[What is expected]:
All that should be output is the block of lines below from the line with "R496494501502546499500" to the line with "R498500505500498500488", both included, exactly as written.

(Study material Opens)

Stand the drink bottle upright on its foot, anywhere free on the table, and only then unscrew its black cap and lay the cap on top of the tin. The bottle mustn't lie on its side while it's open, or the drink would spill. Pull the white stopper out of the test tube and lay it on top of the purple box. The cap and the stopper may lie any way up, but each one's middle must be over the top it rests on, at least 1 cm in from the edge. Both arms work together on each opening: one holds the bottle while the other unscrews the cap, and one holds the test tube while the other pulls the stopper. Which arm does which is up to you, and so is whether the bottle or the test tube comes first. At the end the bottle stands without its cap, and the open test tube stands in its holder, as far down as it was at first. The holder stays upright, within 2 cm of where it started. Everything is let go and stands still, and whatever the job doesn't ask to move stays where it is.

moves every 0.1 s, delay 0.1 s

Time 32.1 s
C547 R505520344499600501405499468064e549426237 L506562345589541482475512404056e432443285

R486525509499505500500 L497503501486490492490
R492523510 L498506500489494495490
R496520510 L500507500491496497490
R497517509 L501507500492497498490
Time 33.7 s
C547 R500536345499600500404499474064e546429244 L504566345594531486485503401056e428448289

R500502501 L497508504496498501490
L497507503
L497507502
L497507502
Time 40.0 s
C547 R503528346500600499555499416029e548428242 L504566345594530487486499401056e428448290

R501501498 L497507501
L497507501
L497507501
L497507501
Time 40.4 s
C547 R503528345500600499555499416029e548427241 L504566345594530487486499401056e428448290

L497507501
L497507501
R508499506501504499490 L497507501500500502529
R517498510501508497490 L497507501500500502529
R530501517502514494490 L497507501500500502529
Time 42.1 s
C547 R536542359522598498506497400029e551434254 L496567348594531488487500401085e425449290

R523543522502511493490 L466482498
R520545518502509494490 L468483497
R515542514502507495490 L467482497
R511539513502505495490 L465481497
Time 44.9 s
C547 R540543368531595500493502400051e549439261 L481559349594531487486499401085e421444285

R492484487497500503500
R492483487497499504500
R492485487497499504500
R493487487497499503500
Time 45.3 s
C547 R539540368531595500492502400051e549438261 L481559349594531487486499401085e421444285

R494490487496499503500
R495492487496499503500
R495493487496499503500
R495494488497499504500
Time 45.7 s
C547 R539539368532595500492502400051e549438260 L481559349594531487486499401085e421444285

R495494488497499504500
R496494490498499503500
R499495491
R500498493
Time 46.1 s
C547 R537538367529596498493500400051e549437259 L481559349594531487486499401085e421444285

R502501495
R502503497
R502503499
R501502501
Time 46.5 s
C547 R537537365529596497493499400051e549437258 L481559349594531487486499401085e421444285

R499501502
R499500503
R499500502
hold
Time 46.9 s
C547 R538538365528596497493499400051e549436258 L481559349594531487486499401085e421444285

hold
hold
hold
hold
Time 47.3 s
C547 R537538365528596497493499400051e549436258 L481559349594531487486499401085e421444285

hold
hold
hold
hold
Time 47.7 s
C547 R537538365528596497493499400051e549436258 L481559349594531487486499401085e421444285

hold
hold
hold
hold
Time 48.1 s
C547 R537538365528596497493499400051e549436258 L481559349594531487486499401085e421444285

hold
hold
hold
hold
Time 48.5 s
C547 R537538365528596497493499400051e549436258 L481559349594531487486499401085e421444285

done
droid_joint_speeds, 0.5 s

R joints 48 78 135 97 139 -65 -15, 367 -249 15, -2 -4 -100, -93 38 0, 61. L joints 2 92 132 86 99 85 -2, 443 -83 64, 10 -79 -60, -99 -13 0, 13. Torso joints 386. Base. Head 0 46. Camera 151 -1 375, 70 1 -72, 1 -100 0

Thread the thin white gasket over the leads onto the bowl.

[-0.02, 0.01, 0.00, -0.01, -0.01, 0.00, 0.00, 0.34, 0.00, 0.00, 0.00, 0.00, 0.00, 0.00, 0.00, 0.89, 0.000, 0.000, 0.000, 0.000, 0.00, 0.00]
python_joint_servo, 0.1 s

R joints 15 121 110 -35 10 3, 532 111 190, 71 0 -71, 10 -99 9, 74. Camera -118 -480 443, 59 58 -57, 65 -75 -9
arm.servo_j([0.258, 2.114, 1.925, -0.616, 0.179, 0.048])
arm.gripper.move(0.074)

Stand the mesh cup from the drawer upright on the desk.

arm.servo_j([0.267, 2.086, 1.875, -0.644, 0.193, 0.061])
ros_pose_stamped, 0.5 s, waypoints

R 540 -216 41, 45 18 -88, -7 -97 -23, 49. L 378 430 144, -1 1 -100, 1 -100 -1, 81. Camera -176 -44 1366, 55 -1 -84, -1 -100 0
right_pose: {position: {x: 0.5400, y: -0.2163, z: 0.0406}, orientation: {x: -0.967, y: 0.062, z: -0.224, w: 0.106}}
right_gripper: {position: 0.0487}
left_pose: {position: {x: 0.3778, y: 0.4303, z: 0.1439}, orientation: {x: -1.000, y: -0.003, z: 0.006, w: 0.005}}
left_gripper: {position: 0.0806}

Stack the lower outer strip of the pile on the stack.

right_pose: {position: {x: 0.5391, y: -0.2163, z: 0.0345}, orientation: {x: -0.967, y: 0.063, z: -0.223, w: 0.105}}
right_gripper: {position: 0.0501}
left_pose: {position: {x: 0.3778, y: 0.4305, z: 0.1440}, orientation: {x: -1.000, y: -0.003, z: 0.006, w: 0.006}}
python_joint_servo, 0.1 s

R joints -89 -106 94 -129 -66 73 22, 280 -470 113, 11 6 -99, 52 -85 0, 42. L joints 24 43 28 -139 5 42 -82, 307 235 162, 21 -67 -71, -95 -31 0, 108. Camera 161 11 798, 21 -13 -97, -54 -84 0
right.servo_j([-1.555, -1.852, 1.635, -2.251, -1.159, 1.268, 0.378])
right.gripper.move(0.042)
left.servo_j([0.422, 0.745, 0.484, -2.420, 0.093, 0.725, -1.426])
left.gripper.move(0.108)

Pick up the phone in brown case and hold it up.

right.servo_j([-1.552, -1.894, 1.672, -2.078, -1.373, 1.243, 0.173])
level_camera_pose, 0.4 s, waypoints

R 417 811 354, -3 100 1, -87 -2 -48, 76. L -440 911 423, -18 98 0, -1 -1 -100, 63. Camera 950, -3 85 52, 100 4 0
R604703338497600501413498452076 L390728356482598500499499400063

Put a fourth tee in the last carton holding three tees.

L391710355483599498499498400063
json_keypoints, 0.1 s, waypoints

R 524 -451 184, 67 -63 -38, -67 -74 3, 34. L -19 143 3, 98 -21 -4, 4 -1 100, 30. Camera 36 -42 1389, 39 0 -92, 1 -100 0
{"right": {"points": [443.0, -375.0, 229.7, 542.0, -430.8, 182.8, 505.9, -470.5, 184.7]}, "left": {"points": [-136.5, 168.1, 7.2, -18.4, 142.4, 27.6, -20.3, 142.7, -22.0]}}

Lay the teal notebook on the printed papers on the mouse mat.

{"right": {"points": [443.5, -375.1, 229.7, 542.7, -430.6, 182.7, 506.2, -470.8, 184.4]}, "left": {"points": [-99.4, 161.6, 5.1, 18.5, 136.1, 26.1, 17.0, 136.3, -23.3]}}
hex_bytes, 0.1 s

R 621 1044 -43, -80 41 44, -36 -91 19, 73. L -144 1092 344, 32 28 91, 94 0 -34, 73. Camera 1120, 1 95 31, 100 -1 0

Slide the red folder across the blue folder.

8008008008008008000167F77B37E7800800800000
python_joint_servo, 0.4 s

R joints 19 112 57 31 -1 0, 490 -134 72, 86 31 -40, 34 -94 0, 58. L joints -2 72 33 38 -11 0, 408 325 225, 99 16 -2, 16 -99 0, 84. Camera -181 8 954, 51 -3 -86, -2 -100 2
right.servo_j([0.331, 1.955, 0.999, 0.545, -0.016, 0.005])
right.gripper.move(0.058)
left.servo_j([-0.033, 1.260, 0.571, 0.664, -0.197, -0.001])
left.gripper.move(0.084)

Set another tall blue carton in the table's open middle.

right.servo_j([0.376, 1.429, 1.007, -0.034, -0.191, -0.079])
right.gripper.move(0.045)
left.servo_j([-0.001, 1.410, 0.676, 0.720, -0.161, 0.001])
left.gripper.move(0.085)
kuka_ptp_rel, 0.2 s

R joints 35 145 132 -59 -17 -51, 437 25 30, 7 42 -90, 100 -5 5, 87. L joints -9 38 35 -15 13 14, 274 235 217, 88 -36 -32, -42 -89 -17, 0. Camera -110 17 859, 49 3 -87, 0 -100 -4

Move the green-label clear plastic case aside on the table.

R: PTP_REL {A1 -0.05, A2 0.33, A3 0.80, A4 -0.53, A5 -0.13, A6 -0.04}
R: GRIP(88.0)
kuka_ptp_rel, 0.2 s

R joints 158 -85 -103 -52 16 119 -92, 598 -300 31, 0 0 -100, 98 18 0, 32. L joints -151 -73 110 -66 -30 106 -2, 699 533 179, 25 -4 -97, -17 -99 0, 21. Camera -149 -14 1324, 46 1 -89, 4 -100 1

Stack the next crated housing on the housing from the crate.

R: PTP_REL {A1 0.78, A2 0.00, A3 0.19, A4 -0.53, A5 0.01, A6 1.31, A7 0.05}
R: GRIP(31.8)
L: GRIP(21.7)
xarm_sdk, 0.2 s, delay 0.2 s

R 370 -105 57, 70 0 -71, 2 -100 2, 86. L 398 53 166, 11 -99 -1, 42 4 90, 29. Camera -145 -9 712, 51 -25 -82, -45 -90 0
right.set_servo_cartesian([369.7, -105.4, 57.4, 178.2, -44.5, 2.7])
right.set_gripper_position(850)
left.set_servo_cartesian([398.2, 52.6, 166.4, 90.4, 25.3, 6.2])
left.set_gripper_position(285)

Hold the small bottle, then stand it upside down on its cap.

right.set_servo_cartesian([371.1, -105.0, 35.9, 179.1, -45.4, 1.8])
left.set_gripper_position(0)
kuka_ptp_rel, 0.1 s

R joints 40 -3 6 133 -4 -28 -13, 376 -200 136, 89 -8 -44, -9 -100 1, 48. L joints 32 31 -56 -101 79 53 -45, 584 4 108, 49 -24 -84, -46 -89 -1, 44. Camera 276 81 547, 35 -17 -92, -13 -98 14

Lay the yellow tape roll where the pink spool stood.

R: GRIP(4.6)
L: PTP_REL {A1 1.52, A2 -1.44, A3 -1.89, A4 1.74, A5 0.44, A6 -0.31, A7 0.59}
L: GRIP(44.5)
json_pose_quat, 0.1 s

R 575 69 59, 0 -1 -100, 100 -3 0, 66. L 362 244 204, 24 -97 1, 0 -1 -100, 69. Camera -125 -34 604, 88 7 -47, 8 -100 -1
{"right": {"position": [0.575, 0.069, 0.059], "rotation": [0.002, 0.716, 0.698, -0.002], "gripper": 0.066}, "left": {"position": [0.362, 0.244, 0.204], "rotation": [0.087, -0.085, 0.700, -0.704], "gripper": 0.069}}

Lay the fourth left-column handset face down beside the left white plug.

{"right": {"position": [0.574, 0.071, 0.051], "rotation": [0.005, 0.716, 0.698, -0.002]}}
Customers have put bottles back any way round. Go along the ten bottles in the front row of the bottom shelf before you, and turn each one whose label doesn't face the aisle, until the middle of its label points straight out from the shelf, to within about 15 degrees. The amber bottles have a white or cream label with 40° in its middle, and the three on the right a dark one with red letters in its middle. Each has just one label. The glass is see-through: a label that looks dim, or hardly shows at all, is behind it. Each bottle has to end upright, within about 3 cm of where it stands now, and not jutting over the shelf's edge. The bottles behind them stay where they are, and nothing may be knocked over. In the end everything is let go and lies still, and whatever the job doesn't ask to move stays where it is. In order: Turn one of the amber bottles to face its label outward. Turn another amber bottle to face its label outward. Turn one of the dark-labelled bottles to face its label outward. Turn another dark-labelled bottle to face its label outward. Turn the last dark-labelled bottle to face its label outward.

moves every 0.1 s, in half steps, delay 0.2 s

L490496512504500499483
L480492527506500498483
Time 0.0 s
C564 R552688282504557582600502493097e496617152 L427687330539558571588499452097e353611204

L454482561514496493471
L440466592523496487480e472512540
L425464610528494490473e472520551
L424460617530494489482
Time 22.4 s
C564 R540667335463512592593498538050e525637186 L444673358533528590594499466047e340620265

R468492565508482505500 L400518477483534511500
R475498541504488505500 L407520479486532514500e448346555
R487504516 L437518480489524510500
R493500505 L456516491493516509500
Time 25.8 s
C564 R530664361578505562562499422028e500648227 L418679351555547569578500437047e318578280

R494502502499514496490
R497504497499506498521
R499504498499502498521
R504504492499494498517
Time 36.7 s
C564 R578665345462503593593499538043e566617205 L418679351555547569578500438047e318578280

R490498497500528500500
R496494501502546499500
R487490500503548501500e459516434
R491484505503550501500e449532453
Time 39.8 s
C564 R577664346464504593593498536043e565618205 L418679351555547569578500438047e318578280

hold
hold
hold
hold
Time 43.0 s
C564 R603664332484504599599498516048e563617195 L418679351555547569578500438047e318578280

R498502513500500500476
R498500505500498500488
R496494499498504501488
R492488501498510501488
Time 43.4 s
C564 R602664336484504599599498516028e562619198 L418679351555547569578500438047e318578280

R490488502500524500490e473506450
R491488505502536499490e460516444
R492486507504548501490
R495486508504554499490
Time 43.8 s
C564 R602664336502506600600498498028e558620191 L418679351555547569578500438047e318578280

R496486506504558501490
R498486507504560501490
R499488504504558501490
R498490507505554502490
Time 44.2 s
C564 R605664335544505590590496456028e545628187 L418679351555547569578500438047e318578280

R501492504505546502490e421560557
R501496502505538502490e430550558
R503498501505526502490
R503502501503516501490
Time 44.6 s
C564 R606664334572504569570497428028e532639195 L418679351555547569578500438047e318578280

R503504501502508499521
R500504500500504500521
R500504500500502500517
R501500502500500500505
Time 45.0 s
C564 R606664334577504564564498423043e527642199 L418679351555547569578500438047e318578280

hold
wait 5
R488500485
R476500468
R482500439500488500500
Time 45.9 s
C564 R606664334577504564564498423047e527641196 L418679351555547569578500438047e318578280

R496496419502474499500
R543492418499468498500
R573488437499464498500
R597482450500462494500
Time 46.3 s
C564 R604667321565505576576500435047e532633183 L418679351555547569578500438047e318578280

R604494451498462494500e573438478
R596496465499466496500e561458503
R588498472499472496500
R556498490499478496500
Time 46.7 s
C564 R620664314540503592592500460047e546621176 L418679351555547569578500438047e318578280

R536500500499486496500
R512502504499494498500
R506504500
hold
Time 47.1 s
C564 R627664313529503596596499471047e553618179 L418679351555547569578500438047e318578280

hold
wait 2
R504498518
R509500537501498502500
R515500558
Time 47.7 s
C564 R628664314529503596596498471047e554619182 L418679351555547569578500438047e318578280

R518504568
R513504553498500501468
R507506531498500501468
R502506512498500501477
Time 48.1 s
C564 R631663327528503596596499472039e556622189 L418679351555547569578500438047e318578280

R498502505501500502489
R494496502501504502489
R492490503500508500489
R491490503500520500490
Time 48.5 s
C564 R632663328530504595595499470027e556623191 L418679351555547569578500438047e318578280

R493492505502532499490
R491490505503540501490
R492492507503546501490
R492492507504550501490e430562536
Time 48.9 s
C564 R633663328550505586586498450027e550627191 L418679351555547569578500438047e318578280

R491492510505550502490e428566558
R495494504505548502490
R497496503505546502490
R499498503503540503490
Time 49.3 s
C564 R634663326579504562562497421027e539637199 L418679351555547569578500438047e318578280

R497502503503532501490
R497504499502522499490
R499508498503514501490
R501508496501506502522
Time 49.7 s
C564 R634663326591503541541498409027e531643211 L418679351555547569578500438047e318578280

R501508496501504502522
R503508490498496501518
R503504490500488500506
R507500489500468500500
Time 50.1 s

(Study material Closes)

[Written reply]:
R496494501502546499500
R487490500503548501500e459516434
R491484505503550501500e449532453
Time 39.8 s
C564 R577664346464504593593498536043e565618205 L418679351555547569578500438047e318578280

hold
hold
hold
hold
Time 43.0 s
C564 R603664332484504599599498516048e563617195 L418679351555547569578500438047e318578280

R498502513500500500476
R498500505500498500488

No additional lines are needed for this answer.